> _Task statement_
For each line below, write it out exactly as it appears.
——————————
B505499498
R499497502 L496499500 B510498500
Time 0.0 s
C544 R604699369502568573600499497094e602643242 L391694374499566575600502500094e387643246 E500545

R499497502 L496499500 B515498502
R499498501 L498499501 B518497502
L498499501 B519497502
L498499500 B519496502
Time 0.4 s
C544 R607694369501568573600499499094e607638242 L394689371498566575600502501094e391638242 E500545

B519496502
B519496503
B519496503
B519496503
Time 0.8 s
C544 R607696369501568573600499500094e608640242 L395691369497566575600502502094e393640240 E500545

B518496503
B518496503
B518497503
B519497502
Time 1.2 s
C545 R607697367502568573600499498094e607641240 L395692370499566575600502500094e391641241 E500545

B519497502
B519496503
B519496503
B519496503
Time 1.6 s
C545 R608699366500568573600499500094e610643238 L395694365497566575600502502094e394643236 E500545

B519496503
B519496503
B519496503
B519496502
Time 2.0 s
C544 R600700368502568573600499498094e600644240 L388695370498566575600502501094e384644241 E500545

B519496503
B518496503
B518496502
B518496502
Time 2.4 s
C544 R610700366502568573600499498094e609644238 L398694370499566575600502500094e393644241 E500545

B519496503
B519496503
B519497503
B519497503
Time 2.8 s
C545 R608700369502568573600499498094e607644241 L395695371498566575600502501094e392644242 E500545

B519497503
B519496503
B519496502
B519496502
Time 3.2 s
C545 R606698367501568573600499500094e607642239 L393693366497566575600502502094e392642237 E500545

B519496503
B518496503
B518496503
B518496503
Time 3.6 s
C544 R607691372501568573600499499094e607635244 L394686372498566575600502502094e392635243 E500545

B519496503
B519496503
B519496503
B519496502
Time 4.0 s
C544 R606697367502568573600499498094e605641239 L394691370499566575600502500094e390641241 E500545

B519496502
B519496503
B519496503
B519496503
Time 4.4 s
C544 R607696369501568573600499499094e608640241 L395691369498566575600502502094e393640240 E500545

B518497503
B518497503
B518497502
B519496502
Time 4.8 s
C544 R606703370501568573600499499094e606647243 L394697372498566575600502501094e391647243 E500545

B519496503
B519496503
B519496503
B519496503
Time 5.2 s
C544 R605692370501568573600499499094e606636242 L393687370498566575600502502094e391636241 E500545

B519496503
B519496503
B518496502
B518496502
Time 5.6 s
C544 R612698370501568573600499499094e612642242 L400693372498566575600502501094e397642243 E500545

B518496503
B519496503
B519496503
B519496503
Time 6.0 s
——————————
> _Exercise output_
B505499498
R499497502 L496499500 B510498500
Time 0.0 s
C544 R604699369502568573600499497094e602643242 L391694374499566575600502500094e387643246 E500545

R499497502 L496499500 B515498502
R499498501 L498499501 B518497502
L498499501 B519497502
L498499500 B519496502
Time 0.4 s
C544 R607694369501568573600499499094e607638242 L394689371498566575600502501094e391638242 E500545

B519496502
B519496503
B519496503
B519496503
Time 0.8 s
C544 R607696369501568573600499500094e608640242 L395691369497566575600502502094e393640240 E500545

B518496503
B518496503
B518497503
B519497502
Time 1.2 s
C545 R607697367502568573600499498094e607641240 L395692370499566575600502500094e391641241 E500545

B519497502
B519496503
B519496503
B519496503
Time 1.6 s
C545 R608699366500568573600499500094e610643238 L395694365497566575600502502094e394643236 E500545

B519496503
B519496503
B519496503
B519496502
Time 2.0 s
C544 R600700368502568573600499498094e600644240 L388695370498566575600502501094e384644241 E500545

B519496503
B518496503
B518496502
B518496502
Time 2.4 s
C544 R610700366502568573600499498094e609644238 L398694370499566575600502500094e393644241 E500545

B519496503
B519496503
B519497503
B519497503
Time 2.8 s
C545 R608700369502568573600499498094e607644241 L395695371498566575600502501094e392644242 E500545

B519497503
B519496503
B519496502
B519496502
Time 3.2 s
C545 R606698367501568573600499500094e607642239 L393693366497566575600502502094e392642237 E500545

B519496503
B518496503
B518496503
B518496503
Time 3.6 s
C544 R607691372501568573600499499094e607635244 L394686372498566575600502502094e392635243 E500545

B519496503
B519496503
B519496503
B519496502
Time 4.0 s
C544 R606697367502568573600499498094e605641239 L394691370499566575600502500094e390641241 E500545

B519496502
B519496503
B519496503
B519496503
Time 4.4 s
C544 R607696369501568573600499499094e608640241 L395691369498566575600502502094e393640240 E500545

B518497503
B518497503
B518497502
B519496502
Time 4.8 s
C544 R606703370501568573600499499094e606647243 L394697372498566575600502501094e391647243 E500545

B519496503
B519496503
B519496503
B519496503
Time 5.2 s
C544 R605692370501568573600499499094e606636242 L393687370498566575600502502094e391636241 E500545

B519496503
B519496503
B518496502
B518496502
Time 5.6 s
C544 R612698370501568573600499499094e612642242 L400693372498566575600502501094e397642243 E500545

B518496503
B519496503
B519496503
B519496503
Time 6.0 s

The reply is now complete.